/clj-bigml

Clojure bindings for the BigML.io API

Primary LanguageClojureOtherNOASSERTION

clj-bigml

clj-bigml provides Clojure bindings for the BigML.io API.

Installation

clj-bigml is available as a Maven artifact from Clojars.

For Leiningen:

Clojars Project

Overview

BigML offers a REST-style service, BigML.io, for creating and managing BigML resources programmatically. You can use BigML.io for basic supervised and unsupervised machine learning tasks and also to create sophisticated machine learning pipelines.

clj-bigml aims to make it easier to use BigML.io features from Clojure. BigML.io features are always growing and adapting to BigML customers' requirements, and clj-bigml currently supports only a limited subset of those features.

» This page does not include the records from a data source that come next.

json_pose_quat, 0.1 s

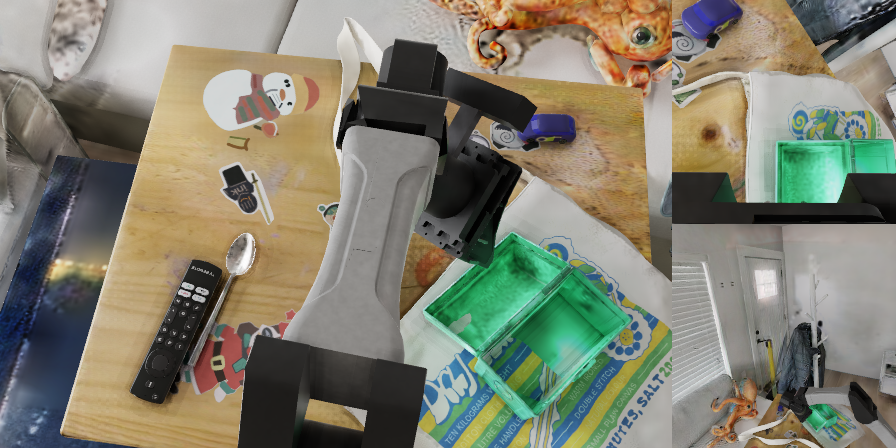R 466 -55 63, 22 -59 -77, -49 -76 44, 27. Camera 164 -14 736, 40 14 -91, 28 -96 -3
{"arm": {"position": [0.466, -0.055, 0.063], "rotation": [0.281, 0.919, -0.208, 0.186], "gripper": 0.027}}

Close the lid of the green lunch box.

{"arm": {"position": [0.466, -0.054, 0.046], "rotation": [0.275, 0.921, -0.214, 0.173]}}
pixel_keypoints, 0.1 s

BigML.io takes a white-box approach where it makes sense. This includes the possibility of downloading your datasets, models, clusters and anomaly detectors and use them locally (either as BigML's native JSON format or as PMML) in addition to being able to use them through BigML API.

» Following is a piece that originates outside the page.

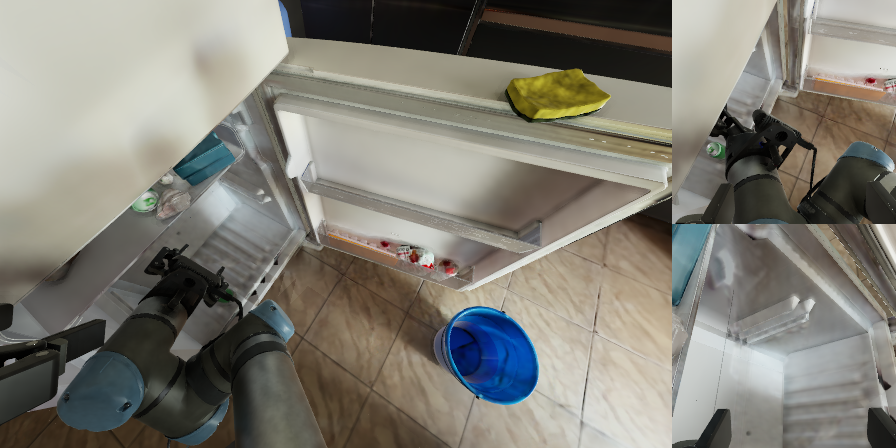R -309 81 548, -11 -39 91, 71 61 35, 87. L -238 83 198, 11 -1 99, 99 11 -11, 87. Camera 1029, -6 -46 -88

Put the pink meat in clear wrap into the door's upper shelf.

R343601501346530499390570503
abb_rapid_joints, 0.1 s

Please note, all code samples in this document assume that the following namespaces are already required:

(require '[bigml.api [core :as api]
                     [source :as source]
                     [dataset :as dataset]
                     [model :as model]
                     [cluster :as cluster]
                     [centroid :as centroid]
                     [anomaly-detector :as anomaly-detector]
                     [anomaly-score :as anomaly-score]
                     [prediction :as prediction]
                     [evaluation :as evaluation]])

Authentication

To use this library you'll need an account with BigML, your user name, and your API key.

While new BigML accounts come with some free credits, you may avoid spending your credits by enabling development mode. Development mode allows free access to the API but limits the size of the data you can model (~1 MB limit).

There are three approaches to authentication when using the library. The first, and perhaps easiest, is to set environment variables:

export BIGML_USERNAME=johndoe
export BIGML_API_KEY=0123456789
export BIGML_DEV_MODE=true

If the environment variables are set, you may make calls to the client without specifying the authentication information or the development mode (this next code sample creates a data source, which will be discussed later):

(source/create "some_file.csv")

Alternatively, you can use the with-connection and make-connection:

(api/with-connection (api/make-connection "johndoe" "0123456789" true)
  (source/create "some_file.csv"))

Finally, you can add the authentication information and the development mode as parameters when calling client functions:

(source/create "some_file.csv"
               :username "johndoe"
               :api_key "0123456789"
               :dev_mode true)

Resources

The BigML API provides access to a growing number of ML resources, including such resources as sources, datasets, models, etc. For more about them, see the tutorial videos on YouTube.

bigml.api.core provides a set of functions that act as primitives for all the resource types:

  • list - Returns a paginated list of the desired resource.
  • create - Creates a resource (although we recommended avoiding this and using the friendlier resource specific create fns).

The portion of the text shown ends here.